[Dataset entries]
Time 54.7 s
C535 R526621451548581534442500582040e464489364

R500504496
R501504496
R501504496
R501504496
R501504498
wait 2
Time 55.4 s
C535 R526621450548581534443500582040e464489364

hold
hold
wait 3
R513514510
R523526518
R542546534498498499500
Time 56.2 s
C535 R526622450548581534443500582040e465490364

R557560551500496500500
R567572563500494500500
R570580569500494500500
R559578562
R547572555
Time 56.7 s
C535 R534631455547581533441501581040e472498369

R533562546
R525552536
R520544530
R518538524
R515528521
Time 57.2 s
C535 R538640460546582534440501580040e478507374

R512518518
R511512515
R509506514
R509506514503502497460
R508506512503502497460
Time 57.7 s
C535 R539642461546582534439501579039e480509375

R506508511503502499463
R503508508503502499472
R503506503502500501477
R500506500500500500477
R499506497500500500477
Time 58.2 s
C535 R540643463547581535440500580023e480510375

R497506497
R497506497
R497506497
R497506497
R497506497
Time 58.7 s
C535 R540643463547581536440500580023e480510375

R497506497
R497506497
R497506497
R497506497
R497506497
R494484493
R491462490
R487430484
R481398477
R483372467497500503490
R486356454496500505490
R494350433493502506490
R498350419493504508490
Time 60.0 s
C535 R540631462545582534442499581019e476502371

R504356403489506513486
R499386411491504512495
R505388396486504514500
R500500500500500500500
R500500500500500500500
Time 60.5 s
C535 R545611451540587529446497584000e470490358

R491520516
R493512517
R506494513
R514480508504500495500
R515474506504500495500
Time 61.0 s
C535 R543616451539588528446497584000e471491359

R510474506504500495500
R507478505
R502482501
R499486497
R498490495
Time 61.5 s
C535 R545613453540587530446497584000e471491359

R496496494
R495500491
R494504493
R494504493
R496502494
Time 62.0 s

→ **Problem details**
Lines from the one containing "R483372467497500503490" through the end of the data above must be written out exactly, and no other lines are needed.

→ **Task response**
R483372467497500503490
R486356454496500505490
R494350433493502506490
R498350419493504508490
Time 60.0 s
C535 R540631462545582534442499581019e476502371

R504356403489506513486
R499386411491504512495
R505388396486504514500
R500500500500500500500
R500500500500500500500
Time 60.5 s
C535 R545611451540587529446497584000e470490358

R491520516
R493512517
R506494513
R514480508504500495500
R515474506504500495500
Time 61.0 s
C535 R543616451539588528446497584000e471491359

R510474506504500495500
R507478505
R502482501
R499486497
R498490495
Time 61.5 s
C535 R545613453540587530446497584000e471491359

R496496494
R495500491
R494504493
R494504493
R496502494
Time 62.0 s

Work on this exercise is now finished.